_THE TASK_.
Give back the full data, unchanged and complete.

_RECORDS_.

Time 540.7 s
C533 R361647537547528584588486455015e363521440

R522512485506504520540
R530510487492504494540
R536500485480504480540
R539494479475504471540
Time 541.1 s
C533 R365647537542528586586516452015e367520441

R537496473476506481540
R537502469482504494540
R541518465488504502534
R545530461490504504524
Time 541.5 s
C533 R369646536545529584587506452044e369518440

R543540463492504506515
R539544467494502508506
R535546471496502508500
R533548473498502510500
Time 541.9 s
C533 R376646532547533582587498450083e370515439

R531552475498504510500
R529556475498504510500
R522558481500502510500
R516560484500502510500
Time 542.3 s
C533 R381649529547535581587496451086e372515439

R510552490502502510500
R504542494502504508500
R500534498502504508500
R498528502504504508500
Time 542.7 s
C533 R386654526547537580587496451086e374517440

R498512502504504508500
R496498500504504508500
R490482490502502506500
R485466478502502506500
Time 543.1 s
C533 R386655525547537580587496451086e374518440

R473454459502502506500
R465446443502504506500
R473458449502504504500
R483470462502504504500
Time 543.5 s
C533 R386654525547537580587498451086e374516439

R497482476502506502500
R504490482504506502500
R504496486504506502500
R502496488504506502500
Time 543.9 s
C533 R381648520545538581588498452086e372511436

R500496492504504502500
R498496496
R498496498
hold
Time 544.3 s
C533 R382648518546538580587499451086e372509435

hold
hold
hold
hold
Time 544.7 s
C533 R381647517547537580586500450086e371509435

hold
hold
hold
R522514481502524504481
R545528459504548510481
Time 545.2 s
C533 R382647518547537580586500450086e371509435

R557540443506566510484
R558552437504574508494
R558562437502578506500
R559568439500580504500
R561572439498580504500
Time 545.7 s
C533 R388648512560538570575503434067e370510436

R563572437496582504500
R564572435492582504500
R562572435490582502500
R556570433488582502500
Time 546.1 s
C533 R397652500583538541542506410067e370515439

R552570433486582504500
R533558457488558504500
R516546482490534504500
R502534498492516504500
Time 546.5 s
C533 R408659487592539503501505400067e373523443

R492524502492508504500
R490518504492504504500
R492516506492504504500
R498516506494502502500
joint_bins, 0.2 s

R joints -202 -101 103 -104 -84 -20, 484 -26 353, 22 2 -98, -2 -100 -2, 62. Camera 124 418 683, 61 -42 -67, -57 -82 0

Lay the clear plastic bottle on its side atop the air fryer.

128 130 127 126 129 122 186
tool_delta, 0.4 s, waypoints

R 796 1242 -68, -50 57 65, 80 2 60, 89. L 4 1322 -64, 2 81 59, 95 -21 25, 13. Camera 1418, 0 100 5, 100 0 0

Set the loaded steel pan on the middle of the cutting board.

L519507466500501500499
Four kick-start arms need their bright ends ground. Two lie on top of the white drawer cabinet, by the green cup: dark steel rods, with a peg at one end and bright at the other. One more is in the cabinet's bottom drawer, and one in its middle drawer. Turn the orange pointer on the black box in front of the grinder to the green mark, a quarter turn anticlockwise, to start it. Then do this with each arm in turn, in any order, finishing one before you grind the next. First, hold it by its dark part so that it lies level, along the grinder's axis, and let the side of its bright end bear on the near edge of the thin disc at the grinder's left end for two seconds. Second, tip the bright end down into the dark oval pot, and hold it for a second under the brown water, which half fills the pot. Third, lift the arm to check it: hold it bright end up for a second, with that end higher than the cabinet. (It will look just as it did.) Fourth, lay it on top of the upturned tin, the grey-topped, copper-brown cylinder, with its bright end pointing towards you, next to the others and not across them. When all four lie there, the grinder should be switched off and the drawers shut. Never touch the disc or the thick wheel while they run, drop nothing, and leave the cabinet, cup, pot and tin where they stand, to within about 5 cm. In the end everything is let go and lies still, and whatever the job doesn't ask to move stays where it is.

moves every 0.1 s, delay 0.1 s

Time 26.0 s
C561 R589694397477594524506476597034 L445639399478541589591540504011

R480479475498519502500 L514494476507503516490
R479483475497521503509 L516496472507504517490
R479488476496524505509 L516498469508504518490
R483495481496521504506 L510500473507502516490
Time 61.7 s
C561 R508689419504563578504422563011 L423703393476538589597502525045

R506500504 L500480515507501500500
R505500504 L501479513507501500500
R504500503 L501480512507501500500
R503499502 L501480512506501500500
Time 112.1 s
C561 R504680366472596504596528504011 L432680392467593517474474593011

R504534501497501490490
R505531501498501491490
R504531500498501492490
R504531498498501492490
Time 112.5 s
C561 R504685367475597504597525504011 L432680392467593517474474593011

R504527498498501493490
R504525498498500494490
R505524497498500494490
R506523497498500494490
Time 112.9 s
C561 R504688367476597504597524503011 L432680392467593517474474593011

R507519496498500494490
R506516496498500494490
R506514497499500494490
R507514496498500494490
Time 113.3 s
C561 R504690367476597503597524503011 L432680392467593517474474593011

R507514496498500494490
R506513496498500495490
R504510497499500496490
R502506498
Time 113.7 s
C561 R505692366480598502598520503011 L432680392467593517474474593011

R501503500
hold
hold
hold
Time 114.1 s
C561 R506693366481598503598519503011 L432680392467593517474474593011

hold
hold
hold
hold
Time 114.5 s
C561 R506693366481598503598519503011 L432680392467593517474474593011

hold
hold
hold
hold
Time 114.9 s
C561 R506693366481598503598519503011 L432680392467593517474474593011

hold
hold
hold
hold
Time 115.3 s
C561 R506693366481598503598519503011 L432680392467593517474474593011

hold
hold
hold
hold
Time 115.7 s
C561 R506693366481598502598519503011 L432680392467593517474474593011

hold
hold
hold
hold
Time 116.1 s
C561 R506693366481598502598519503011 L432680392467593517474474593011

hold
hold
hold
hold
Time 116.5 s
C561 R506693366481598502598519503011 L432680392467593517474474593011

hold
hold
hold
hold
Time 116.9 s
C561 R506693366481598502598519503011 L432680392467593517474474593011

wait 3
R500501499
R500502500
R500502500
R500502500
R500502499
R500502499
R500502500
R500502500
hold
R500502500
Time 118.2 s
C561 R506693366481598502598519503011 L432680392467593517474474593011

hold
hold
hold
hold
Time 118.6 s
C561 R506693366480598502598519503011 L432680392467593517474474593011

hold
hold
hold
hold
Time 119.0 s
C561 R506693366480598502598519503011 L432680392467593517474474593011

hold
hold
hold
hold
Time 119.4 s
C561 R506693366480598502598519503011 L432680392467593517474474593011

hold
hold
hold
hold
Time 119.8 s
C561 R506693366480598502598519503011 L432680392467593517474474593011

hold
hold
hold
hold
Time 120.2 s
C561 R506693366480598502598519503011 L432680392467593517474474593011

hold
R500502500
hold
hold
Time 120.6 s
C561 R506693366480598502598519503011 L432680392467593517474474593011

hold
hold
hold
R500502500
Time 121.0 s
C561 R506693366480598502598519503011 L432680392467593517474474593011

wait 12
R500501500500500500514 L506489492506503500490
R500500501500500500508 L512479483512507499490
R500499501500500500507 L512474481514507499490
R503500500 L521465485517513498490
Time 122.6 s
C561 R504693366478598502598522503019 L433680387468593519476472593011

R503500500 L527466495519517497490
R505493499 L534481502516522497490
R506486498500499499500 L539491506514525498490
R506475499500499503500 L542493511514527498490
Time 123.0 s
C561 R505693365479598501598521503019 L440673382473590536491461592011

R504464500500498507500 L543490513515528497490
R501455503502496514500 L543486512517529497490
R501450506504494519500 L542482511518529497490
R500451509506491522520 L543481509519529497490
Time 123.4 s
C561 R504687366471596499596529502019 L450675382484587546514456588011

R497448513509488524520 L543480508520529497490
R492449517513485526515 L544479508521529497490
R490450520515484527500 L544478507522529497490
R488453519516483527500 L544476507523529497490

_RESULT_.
Time 540.7 s
C533 R361647537547528584588486455015e363521440

R522512485506504520540
R530510487492504494540
R536500485480504480540
R539494479475504471540
Time 541.1 s
C533 R365647537542528586586516452015e367520441

R537496473476506481540
R537502469482504494540
R541518465488504502534
R545530461490504504524
Time 541.5 s
C533 R369646536545529584587506452044e369518440

R543540463492504506515
R539544467494502508506
R535546471496502508500
R533548473498502510500
Time 541.9 s
C533 R376646532547533582587498450083e370515439

R531552475498504510500
R529556475498504510500
R522558481500502510500
R516560484500502510500
Time 542.3 s
C533 R381649529547535581587496451086e372515439

R510552490502502510500
R504542494502504508500
R500534498502504508500
R498528502504504508500
Time 542.7 s
C533 R386654526547537580587496451086e374517440

R498512502504504508500
R496498500504504508500
R490482490502502506500
R485466478502502506500
Time 543.1 s
C533 R386655525547537580587496451086e374518440

R473454459502502506500
R465446443502504506500
R473458449502504504500
R483470462502504504500
Time 543.5 s
C533 R386654525547537580587498451086e374516439

R497482476502506502500
R504490482504506502500
R504496486504506502500
R502496488504506502500
Time 543.9 s
C533 R381648520545538581588498452086e372511436

R500496492504504502500
R498496496
R498496498
hold
Time 544.3 s
C533 R382648518546538580587499451086e372509435

hold
hold
hold
hold
Time 544.7 s
C533 R381647517547537580586500450086e371509435

hold
hold
hold
R522514481502524504481
R545528459504548510481
Time 545.2 s
C533 R382647518547537580586500450086e371509435

R557540443506566510484
R558552437504574508494
R558562437502578506500
R559568439500580504500
R561572439498580504500
Time 545.7 s
C533 R388648512560538570575503434067e370510436

R563572437496582504500
R564572435492582504500
R562572435490582502500
R556570433488582502500
Time 546.1 s
C533 R397652500583538541542506410067e370515439

R552570433486582504500
R533558457488558504500
R516546482490534504500
R502534498492516504500
Time 546.5 s
C533 R408659487592539503501505400067e373523443

R492524502492508504500
R490518504492504504500
R492516506492504504500
R498516506494502502500
joint_bins, 0.2 s

R joints -202 -101 103 -104 -84 -20, 484 -26 353, 22 2 -98, -2 -100 -2, 62. Camera 124 418 683, 61 -42 -67, -57 -82 0

Lay the clear plastic bottle on its side atop the air fryer.

128 130 127 126 129 122 186
tool_delta, 0.4 s, waypoints

R 796 1242 -68, -50 57 65, 80 2 60, 89. L 4 1322 -64, 2 81 59, 95 -21 25, 13. Camera 1418, 0 100 5, 100 0 0

Set the loaded steel pan on the middle of the cutting board.

L519507466500501500499
Four kick-start arms need their bright ends ground. Two lie on top of the white drawer cabinet, by the green cup: dark steel rods, with a peg at one end and bright at the other. One more is in the cabinet's bottom drawer, and one in its middle drawer. Turn the orange pointer on the black box in front of the grinder to the green mark, a quarter turn anticlockwise, to start it. Then do this with each arm in turn, in any order, finishing one before you grind the next. First, hold it by its dark part so that it lies level, along the grinder's axis, and let the side of its bright end bear on the near edge of the thin disc at the grinder's left end for two seconds. Second, tip the bright end down into the dark oval pot, and hold it for a second under the brown water, which half fills the pot. Third, lift the arm to check it: hold it bright end up for a second, with that end higher than the cabinet. (It will look just as it did.) Fourth, lay it on top of the upturned tin, the grey-topped, copper-brown cylinder, with its bright end pointing towards you, next to the others and not across them. When all four lie there, the grinder should be switched off and the drawers shut. Never touch the disc or the thick wheel while they run, drop nothing, and leave the cabinet, cup, pot and tin where they stand, to within about 5 cm. In the end everything is let go and lies still, and whatever the job doesn't ask to move stays where it is.

moves every 0.1 s, delay 0.1 s

Time 26.0 s
C561 R589694397477594524506476597034 L445639399478541589591540504011

R480479475498519502500 L514494476507503516490
R479483475497521503509 L516496472507504517490
R479488476496524505509 L516498469508504518490
R483495481496521504506 L510500473507502516490
Time 61.7 s
C561 R508689419504563578504422563011 L423703393476538589597502525045

R506500504 L500480515507501500500
R505500504 L501479513507501500500
R504500503 L501480512507501500500
R503499502 L501480512506501500500
Time 112.1 s
C561 R504680366472596504596528504011 L432680392467593517474474593011

R504534501497501490490
R505531501498501491490
R504531500498501492490
R504531498498501492490
Time 112.5 s
C561 R504685367475597504597525504011 L432680392467593517474474593011

R504527498498501493490
R504525498498500494490
R505524497498500494490
R506523497498500494490
Time 112.9 s
C561 R504688367476597504597524503011 L432680392467593517474474593011

R507519496498500494490
R506516496498500494490
R506514497499500494490
R507514496498500494490
Time 113.3 s
C561 R504690367476597503597524503011 L432680392467593517474474593011

R507514496498500494490
R506513496498500495490
R504510497499500496490
R502506498
Time 113.7 s
C561 R505692366480598502598520503011 L432680392467593517474474593011

R501503500
hold
hold
hold
Time 114.1 s
C561 R506693366481598503598519503011 L432680392467593517474474593011

hold
hold
hold
hold
Time 114.5 s
C561 R506693366481598503598519503011 L432680392467593517474474593011

hold
hold
hold
hold
Time 114.9 s
C561 R506693366481598503598519503011 L432680392467593517474474593011

hold
hold
hold
hold
Time 115.3 s
C561 R506693366481598503598519503011 L432680392467593517474474593011

hold
hold
hold
hold
Time 115.7 s
C561 R506693366481598502598519503011 L432680392467593517474474593011

hold
hold
hold
hold
Time 116.1 s
C561 R506693366481598502598519503011 L432680392467593517474474593011

hold
hold
hold
hold
Time 116.5 s
C561 R506693366481598502598519503011 L432680392467593517474474593011

hold
hold
hold
hold
Time 116.9 s
C561 R506693366481598502598519503011 L432680392467593517474474593011

wait 3
R500501499
R500502500
R500502500
R500502500
R500502499
R500502499
R500502500
R500502500
hold
R500502500
Time 118.2 s
C561 R506693366481598502598519503011 L432680392467593517474474593011

hold
hold
hold
hold
Time 118.6 s
C561 R506693366480598502598519503011 L432680392467593517474474593011

hold
hold
hold
hold
Time 119.0 s
C561 R506693366480598502598519503011 L432680392467593517474474593011

hold
hold
hold
hold
Time 119.4 s
C561 R506693366480598502598519503011 L432680392467593517474474593011

hold
hold
hold
hold
Time 119.8 s
C561 R506693366480598502598519503011 L432680392467593517474474593011

hold
hold
hold
hold
Time 120.2 s
C561 R506693366480598502598519503011 L432680392467593517474474593011

hold
R500502500
hold
hold
Time 120.6 s
C561 R506693366480598502598519503011 L432680392467593517474474593011

hold
hold
hold
R500502500
Time 121.0 s
C561 R506693366480598502598519503011 L432680392467593517474474593011

wait 12
R500501500500500500514 L506489492506503500490
R500500501500500500508 L512479483512507499490
R500499501500500500507 L512474481514507499490
R503500500 L521465485517513498490
Time 122.6 s
C561 R504693366478598502598522503019 L433680387468593519476472593011

R503500500 L527466495519517497490
R505493499 L534481502516522497490
R506486498500499499500 L539491506514525498490
R506475499500499503500 L542493511514527498490
Time 123.0 s
C561 R505693365479598501598521503019 L440673382473590536491461592011

R504464500500498507500 L543490513515528497490
R501455503502496514500 L543486512517529497490
R501450506504494519500 L542482511518529497490
R500451509506491522520 L543481509519529497490
Time 123.4 s
C561 R504687366471596499596529502019 L450675382484587546514456588011

R497448513509488524520 L543480508520529497490
R492449517513485526515 L544479508521529497490
R490450520515484527500 L544478507522529497490
R488453519516483527500 L544476507523529497490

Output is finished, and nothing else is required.